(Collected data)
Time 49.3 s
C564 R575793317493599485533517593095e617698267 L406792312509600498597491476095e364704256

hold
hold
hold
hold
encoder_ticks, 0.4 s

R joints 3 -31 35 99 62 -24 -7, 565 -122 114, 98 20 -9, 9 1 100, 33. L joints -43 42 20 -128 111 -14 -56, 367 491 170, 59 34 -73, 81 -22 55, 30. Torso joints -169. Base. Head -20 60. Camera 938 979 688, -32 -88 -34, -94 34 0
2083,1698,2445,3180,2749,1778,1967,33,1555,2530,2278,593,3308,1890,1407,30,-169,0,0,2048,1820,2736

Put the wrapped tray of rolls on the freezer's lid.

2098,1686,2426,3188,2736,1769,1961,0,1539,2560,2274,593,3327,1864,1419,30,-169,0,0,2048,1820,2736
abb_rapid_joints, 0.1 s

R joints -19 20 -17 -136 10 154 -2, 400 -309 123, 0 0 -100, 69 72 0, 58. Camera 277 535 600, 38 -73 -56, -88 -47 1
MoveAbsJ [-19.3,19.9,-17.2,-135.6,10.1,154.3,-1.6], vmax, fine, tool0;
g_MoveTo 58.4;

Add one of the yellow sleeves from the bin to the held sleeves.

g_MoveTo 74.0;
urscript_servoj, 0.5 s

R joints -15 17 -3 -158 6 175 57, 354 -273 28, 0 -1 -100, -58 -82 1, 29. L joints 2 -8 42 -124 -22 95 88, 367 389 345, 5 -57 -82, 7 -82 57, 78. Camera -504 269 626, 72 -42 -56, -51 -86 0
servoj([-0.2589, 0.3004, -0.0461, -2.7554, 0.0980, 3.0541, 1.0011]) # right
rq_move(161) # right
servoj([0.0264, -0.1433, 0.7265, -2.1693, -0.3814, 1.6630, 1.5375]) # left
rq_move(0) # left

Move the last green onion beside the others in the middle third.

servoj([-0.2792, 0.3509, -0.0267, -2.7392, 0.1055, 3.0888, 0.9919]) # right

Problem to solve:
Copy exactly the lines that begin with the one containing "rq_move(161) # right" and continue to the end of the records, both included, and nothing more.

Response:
rq_move(161) # right
servoj([0.0264, -0.1433, 0.7265, -2.1693, -0.3814, 1.6630, 1.5375]) # left
rq_move(0) # left

Move the last green onion beside the others in the middle third.

servoj([-0.2792, 0.3509, -0.0267, -2.7392, 0.1055, 3.0888, 0.9919]) # right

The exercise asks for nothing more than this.